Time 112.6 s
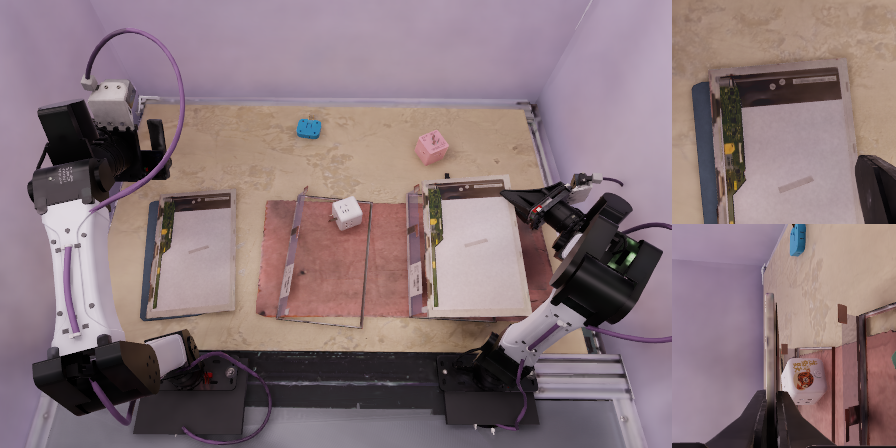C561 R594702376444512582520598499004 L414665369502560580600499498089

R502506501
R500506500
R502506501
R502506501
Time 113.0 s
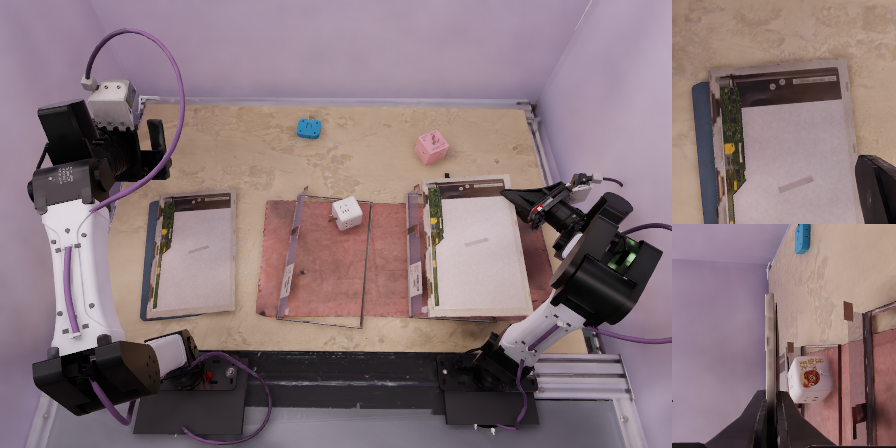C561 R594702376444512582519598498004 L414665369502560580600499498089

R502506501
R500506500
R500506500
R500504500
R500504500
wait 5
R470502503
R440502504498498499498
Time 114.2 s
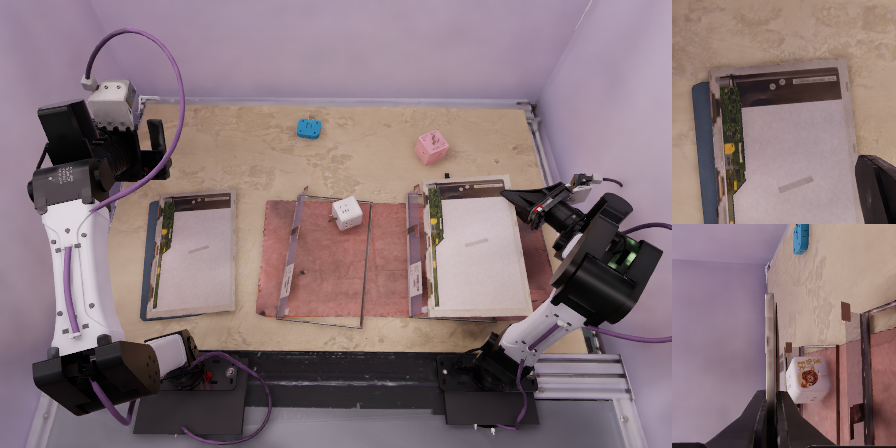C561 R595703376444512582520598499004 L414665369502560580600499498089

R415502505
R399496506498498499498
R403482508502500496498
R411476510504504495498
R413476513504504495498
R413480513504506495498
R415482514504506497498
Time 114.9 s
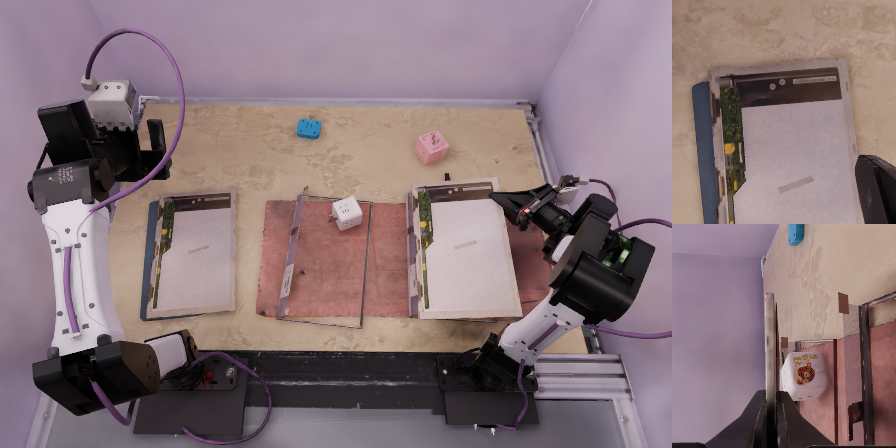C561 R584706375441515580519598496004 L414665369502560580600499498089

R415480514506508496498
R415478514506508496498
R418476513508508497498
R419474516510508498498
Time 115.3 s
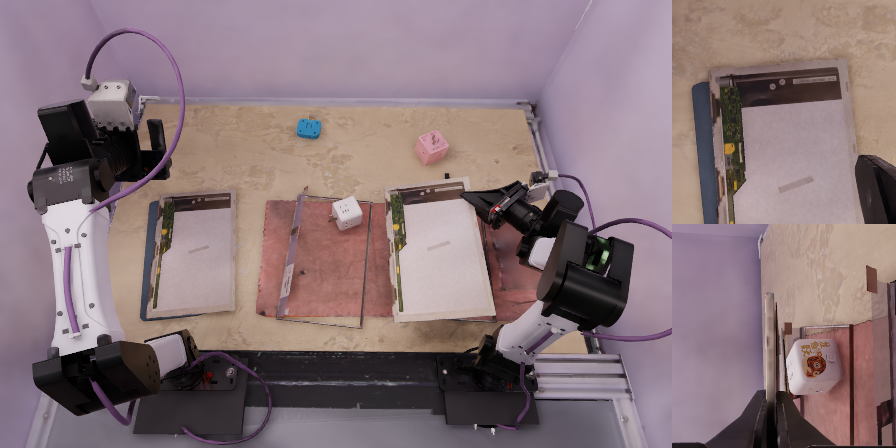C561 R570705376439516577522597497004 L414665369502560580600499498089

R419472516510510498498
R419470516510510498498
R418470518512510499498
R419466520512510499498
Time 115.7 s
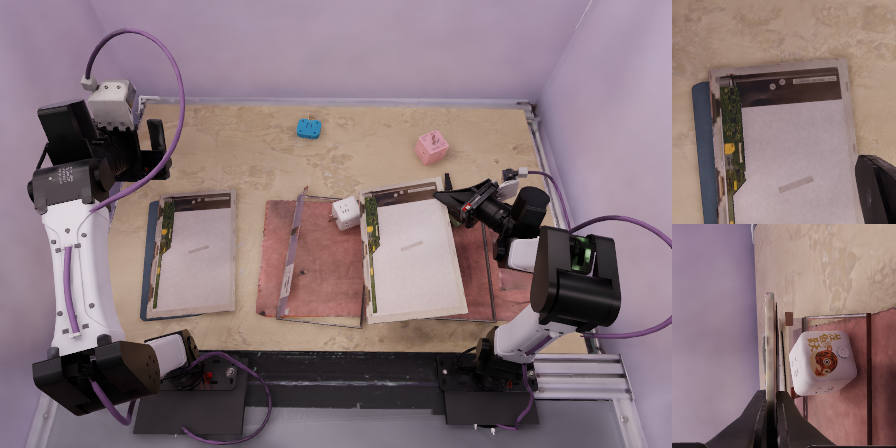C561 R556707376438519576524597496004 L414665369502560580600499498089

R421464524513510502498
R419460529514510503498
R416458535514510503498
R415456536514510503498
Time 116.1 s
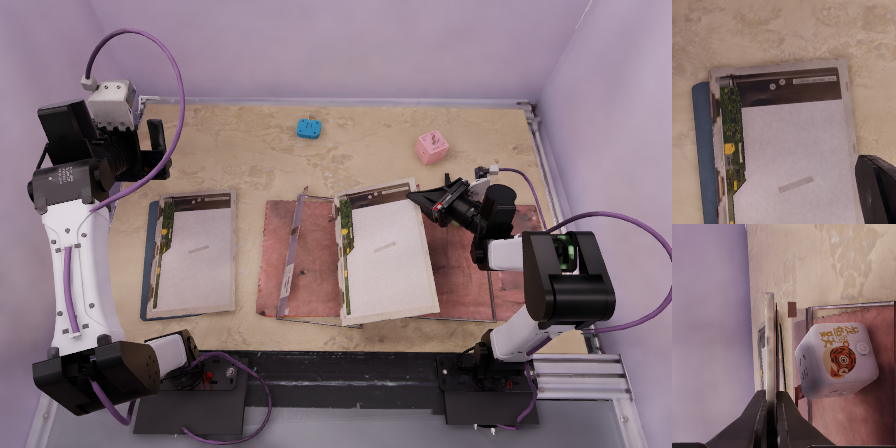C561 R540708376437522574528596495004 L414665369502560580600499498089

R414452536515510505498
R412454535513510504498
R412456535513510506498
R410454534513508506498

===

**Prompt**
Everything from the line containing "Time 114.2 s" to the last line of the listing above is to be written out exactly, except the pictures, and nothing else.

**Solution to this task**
Time 114.2 s
C561 R595703376444512582520598499004 L414665369502560580600499498089

R415502505
R399496506498498499498
R403482508502500496498
R411476510504504495498
R413476513504504495498
R413480513504506495498
R415482514504506497498
Time 114.9 s
C561 R584706375441515580519598496004 L414665369502560580600499498089

R415480514506508496498
R415478514506508496498
R418476513508508497498
R419474516510508498498
Time 115.3 s
C561 R570705376439516577522597497004 L414665369502560580600499498089

R419472516510510498498
R419470516510510498498
R418470518512510499498
R419466520512510499498
Time 115.7 s
C561 R556707376438519576524597496004 L414665369502560580600499498089

R421464524513510502498
R419460529514510503498
R416458535514510503498
R415456536514510503498
Time 116.1 s
C561 R540708376437522574528596495004 L414665369502560580600499498089

R414452536515510505498
R412454535513510504498
R412456535513510506498
R410454534513508506498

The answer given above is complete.